The five sentences (labelled 1, 2, 3, 4, 5) given in
this question, when properly sequenced, form a
coherent paragraph. Each sentence is labelled with
a number. Decide on the proper order for the
sentences and key in this sequence of five numbers
as your answer.
(1) Johnson treated English very practically, as a
living language, with many different shades of
meaning and adopted his definitions on the
principle of English common law - according to
precedent.
(2) Masking a profound inner torment, Johnson
found solace in compiling the words of a
language that was, in its coarse complexity and
comprehensive genius, the precise analogue of
his character.
(3) Samuel Johnson was a pioneer who raised
common sense to heights of genius, and a man
of robust popular instincts whose watchwords
were clarity, precision and simplicity.
(4) The 18th century English reader, in the new
world of global trade and global warfare, needed
a dictionary with authoritative acts of definition
of words of a language that was becoming
seeded throughout the first British empire by a
vigorous and practical champion.
(5) The Johnson who challenged Bishop Berkeley’s
solipsist theory of the nonexistence of matter by
kicking a large stone (“I refute it thus”) is the
same Johnson for whom language must have a
daily practical use.
Five sentences related to a topic are given below.
Four of them can be put together to form a
meaningful and coherent short paragraph. Identify
the odd one out.
(1) Although we are born with the gift of language,
research shows that we are surprisingly unskilled
when it comes to communicating with others.

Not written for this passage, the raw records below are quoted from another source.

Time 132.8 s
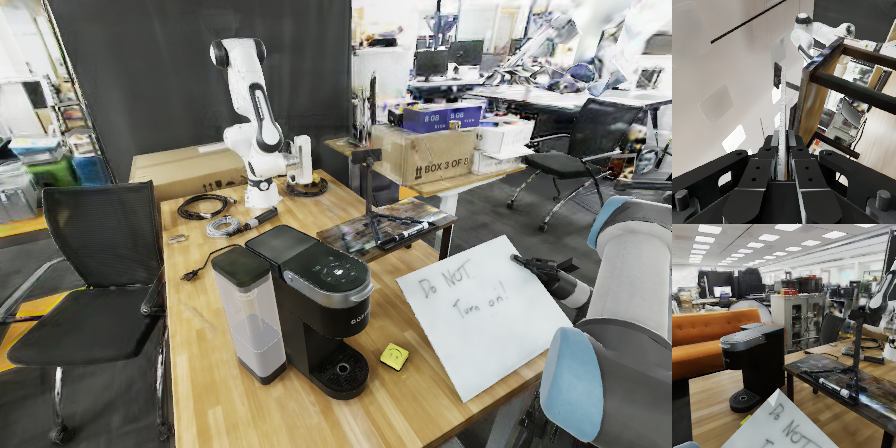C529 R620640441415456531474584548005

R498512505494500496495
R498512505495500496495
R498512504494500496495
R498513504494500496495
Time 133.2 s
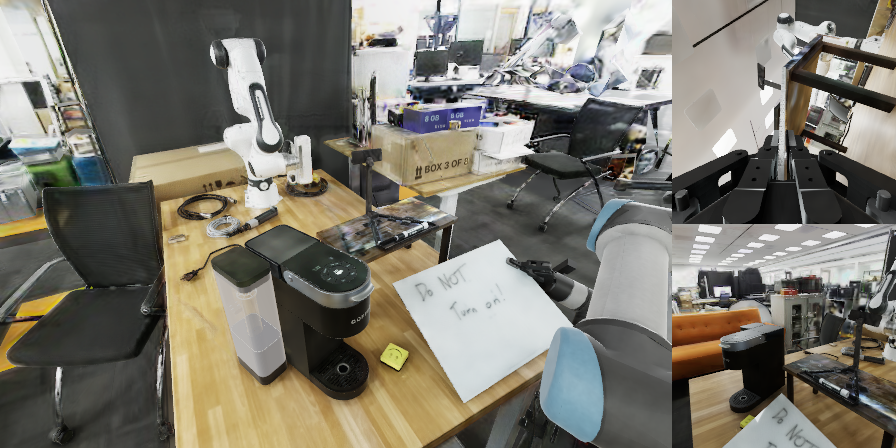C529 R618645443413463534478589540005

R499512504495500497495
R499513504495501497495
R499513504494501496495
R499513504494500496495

(2) We must carefully orchestrate our speech if we
want to achieve our goals and bring our dreams
to fruition.
(3) We often choose our words without thought,
oblivious of the emotional effects they can have
on others.
(4) We talk more than we need to, ignoring the effect
we are having on those listening to us.
(5) We listen poorly, without realising it, and we often
fail to pay attention to the subtle meanings
conveyed by facial expressions, body gestures,
and the tone and cadence of our voice.
Five sentences related to a topic are given below.
Four of them can be put together to form a
meaningful and coherent short paragraph. Identify
the odd one out.
(1) Over the past fortnight, one of its finest
champions managed to pull off a similar
impression.
(2) Wimbledon’s greatest illusion is the sense of
timelessness it evokes.
(3) At 35 years and 342 days, Roger Federer
became the oldest man to win the singles title in
the Open Era – a full 14 years after he first
claimed the title as a scruffy, pony-tailed upstart.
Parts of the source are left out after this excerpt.